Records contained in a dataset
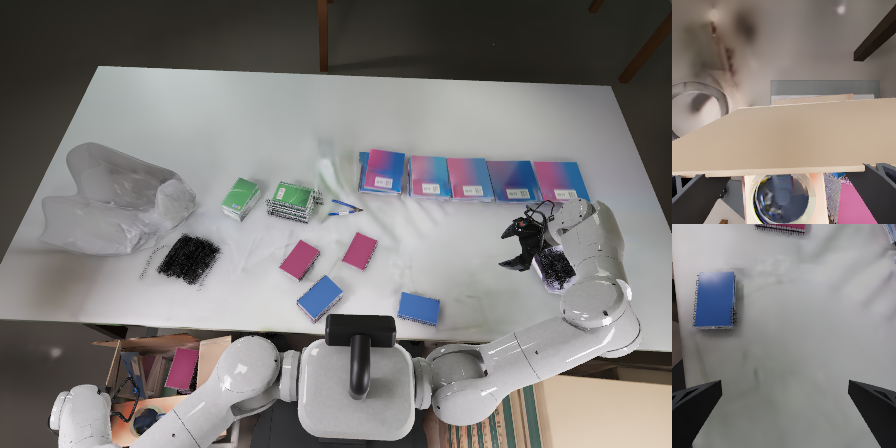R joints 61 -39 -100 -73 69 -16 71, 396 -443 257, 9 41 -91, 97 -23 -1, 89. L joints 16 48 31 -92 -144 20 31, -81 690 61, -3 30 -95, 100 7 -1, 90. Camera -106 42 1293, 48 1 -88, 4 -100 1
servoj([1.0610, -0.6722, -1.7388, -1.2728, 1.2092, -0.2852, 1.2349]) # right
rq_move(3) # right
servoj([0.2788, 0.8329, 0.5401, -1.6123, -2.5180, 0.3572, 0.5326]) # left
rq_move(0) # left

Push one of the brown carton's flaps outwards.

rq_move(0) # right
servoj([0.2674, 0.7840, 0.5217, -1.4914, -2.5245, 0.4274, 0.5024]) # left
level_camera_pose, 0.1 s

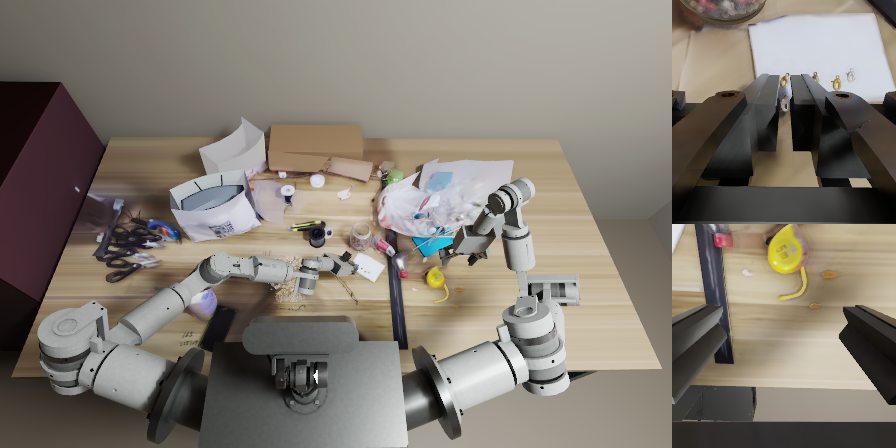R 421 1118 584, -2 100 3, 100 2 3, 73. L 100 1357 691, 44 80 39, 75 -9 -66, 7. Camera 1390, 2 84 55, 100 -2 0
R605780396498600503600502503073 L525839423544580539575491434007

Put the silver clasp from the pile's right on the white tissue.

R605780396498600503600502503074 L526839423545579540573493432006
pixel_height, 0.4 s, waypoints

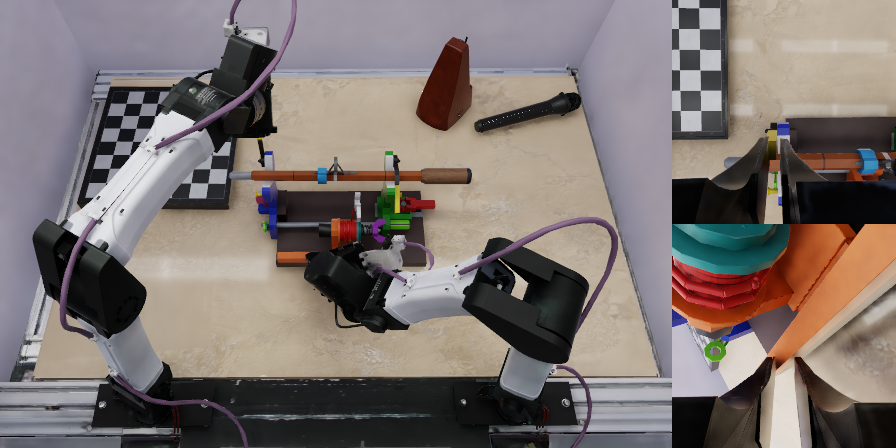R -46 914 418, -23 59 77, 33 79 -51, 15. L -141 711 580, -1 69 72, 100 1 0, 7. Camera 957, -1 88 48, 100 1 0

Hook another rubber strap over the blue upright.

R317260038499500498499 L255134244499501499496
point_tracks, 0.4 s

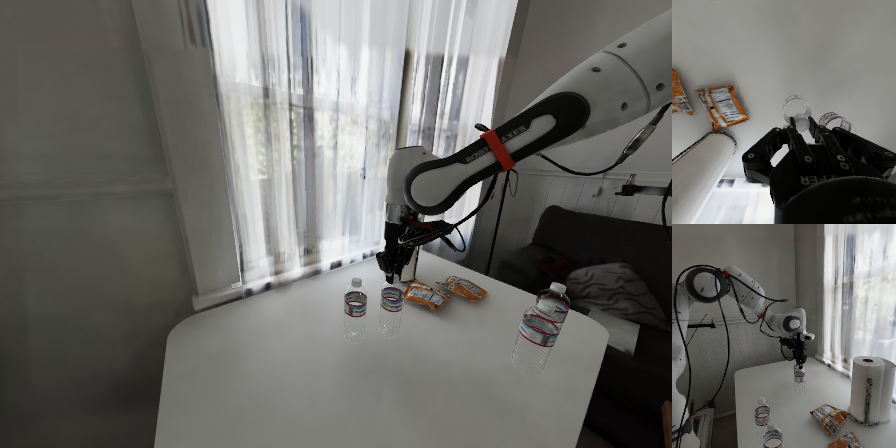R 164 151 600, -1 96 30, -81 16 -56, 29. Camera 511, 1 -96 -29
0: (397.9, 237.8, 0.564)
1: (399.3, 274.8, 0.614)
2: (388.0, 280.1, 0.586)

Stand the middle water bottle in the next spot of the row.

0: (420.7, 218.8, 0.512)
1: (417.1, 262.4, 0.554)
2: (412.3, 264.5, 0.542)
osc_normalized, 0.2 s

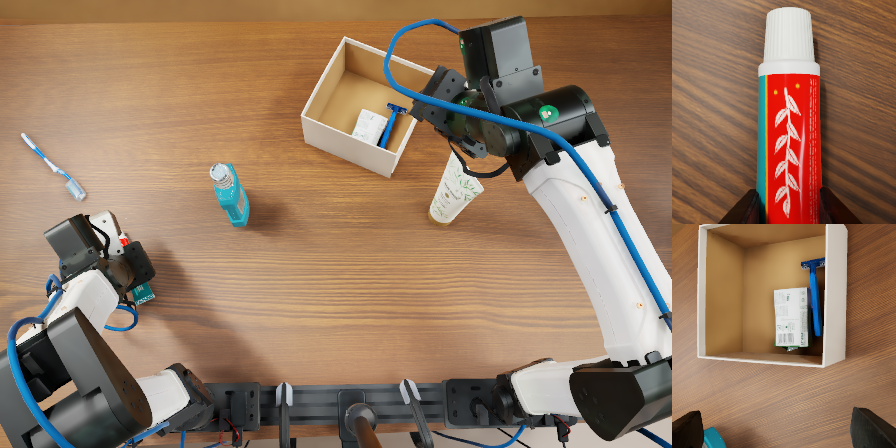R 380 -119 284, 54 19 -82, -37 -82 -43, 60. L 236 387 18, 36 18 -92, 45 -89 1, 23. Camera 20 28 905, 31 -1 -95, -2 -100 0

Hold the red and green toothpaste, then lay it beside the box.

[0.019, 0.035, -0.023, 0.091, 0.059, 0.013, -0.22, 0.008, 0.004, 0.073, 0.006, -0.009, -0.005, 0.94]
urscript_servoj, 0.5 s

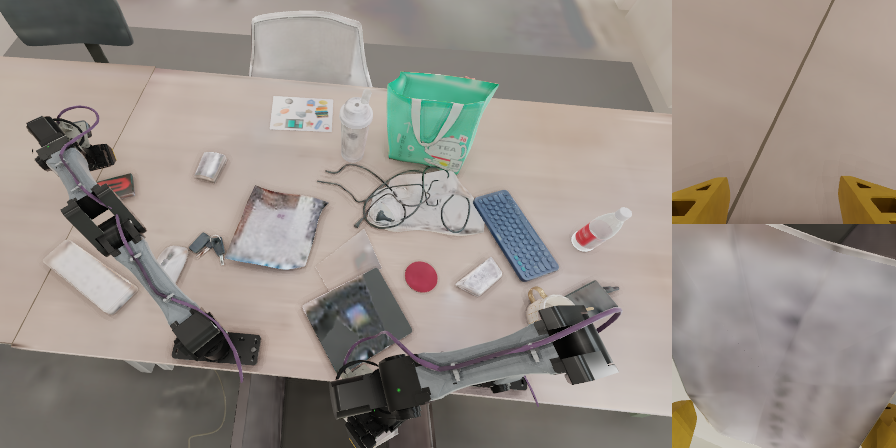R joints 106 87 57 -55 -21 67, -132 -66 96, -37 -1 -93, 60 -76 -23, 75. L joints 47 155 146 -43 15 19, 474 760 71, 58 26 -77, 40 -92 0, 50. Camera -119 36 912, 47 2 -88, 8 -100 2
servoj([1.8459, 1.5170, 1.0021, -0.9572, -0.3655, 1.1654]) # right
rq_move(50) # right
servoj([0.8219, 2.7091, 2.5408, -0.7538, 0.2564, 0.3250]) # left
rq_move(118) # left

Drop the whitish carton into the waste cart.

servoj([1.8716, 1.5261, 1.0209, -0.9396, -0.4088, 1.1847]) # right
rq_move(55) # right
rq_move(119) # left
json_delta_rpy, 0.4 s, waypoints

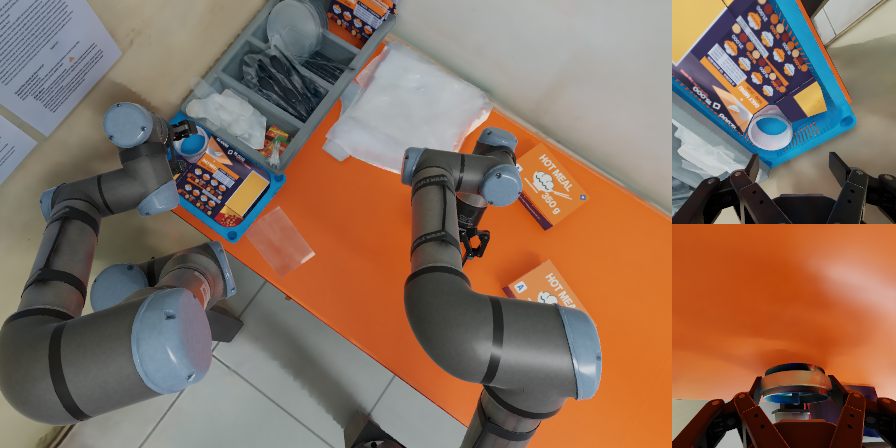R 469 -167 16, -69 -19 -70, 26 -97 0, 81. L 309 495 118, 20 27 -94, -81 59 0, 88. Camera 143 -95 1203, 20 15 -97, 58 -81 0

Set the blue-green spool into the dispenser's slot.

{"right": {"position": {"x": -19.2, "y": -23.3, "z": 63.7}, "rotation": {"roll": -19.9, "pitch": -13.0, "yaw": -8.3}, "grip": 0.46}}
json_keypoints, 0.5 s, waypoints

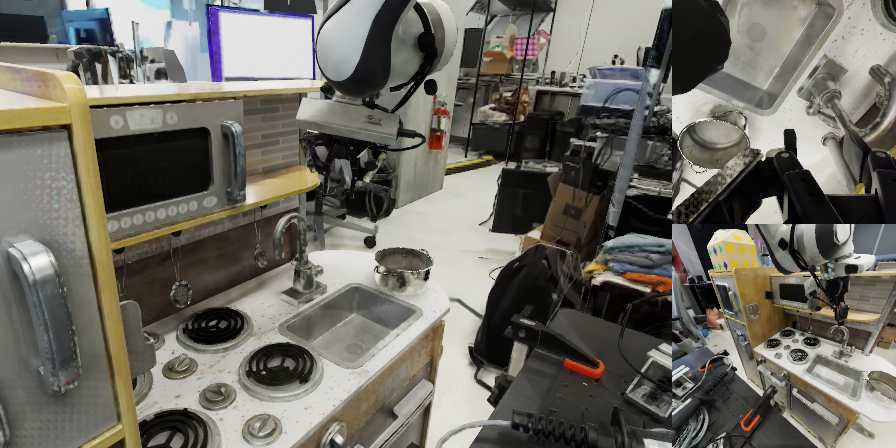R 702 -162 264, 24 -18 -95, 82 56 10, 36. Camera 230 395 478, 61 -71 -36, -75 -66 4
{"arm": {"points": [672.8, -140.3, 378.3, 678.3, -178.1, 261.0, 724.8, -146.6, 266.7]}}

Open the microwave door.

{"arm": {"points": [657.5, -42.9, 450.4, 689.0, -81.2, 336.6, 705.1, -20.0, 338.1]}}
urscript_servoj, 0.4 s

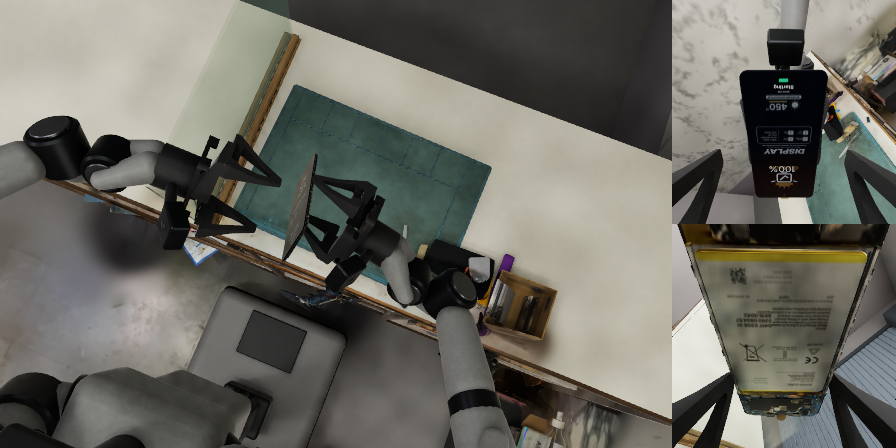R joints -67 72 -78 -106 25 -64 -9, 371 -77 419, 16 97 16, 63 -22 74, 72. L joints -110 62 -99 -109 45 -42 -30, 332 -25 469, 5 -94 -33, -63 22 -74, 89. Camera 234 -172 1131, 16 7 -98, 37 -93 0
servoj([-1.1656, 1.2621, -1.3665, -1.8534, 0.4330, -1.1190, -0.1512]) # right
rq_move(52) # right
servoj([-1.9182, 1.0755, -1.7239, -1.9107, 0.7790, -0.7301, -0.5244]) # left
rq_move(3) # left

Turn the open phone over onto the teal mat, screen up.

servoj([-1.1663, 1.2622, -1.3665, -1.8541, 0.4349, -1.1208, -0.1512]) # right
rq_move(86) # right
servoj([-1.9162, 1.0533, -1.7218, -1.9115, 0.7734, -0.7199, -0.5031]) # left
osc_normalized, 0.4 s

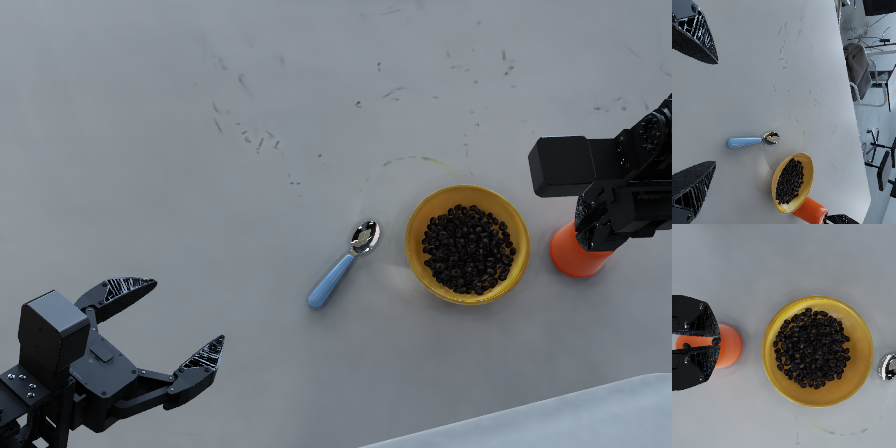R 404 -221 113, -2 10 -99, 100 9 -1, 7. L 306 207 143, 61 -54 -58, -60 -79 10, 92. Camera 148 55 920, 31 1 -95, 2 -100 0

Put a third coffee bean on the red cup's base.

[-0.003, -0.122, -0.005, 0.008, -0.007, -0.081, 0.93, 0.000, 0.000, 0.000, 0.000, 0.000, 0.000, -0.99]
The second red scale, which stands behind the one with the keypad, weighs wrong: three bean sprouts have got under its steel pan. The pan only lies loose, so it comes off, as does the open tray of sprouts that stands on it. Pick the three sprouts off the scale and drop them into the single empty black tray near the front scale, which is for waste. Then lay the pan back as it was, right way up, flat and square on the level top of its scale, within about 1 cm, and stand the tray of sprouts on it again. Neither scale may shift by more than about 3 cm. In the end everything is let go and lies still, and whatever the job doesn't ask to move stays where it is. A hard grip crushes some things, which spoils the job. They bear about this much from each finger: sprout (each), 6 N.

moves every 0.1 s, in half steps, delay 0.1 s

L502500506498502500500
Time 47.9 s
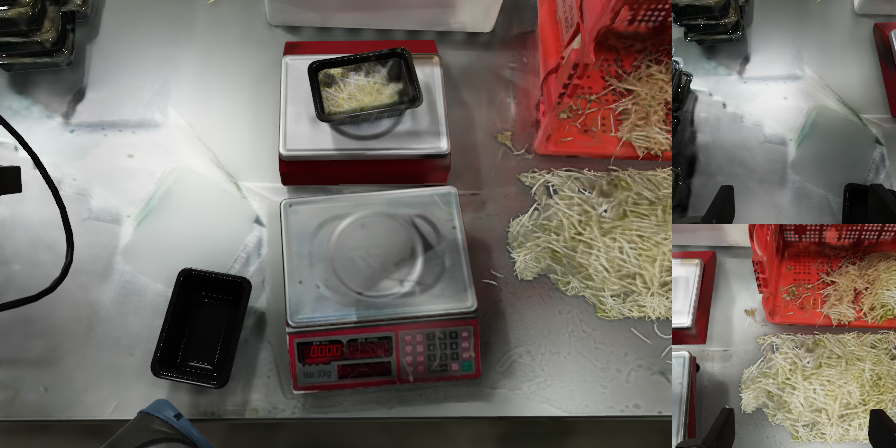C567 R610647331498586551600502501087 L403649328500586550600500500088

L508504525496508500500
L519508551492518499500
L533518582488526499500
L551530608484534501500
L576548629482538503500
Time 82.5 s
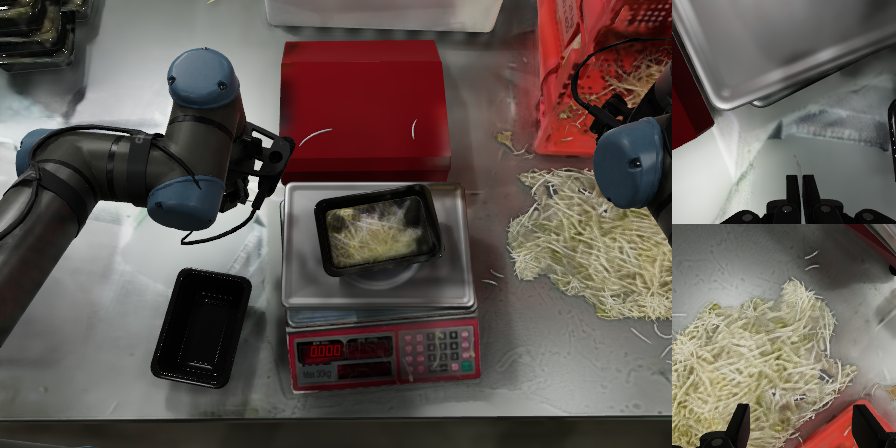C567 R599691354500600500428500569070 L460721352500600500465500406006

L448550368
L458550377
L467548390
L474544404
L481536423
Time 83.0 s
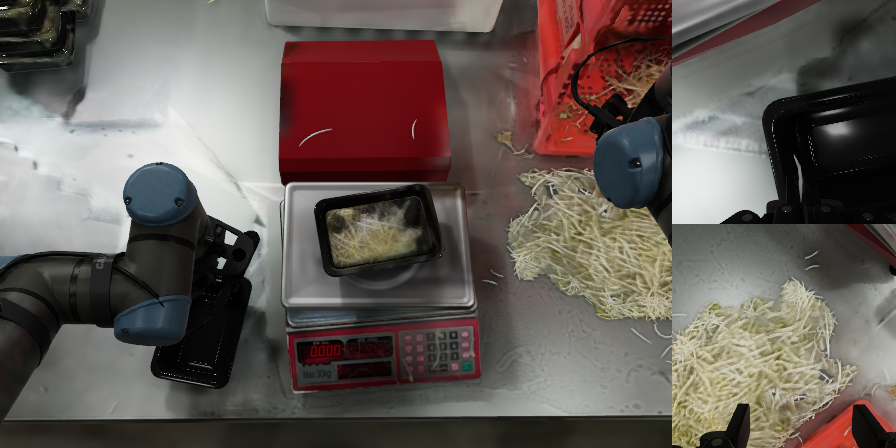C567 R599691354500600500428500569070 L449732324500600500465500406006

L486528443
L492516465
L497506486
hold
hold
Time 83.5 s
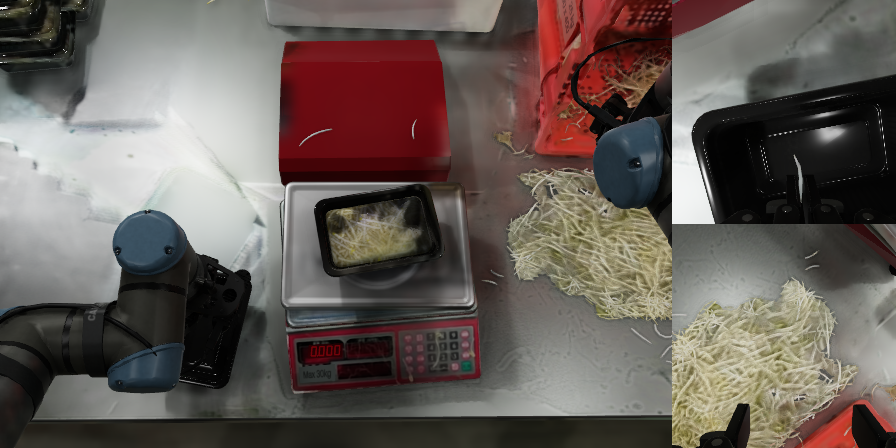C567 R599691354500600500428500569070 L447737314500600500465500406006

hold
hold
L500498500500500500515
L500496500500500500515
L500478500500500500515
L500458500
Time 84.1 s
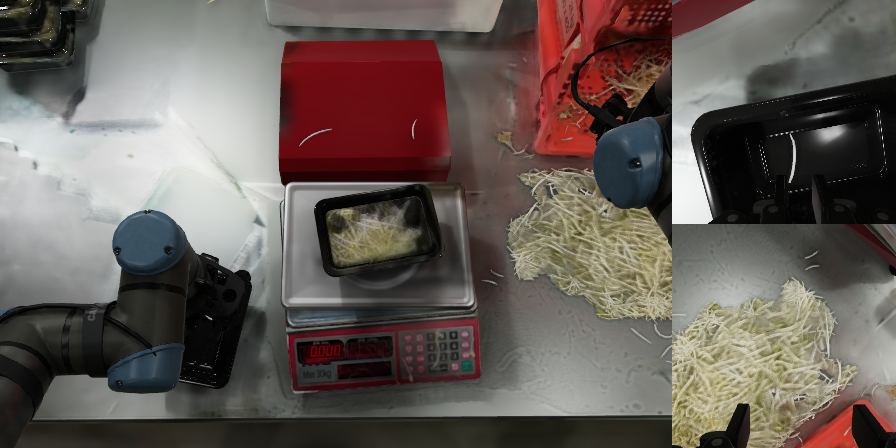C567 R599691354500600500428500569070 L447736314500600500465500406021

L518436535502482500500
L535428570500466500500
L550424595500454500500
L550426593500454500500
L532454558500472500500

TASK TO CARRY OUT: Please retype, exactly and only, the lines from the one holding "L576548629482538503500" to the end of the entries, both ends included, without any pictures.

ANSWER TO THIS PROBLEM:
L576548629482538503500
Time 82.5 s
C567 R599691354500600500428500569070 L460721352500600500465500406006

L448550368
L458550377
L467548390
L474544404
L481536423
Time 83.0 s
C567 R599691354500600500428500569070 L449732324500600500465500406006

L486528443
L492516465
L497506486
hold
hold
Time 83.5 s
C567 R599691354500600500428500569070 L447737314500600500465500406006

hold
hold
L500498500500500500515
L500496500500500500515
L500478500500500500515
L500458500
Time 84.1 s
C567 R599691354500600500428500569070 L447736314500600500465500406021

L518436535502482500500
L535428570500466500500
L550424595500454500500
L550426593500454500500
L532454558500472500500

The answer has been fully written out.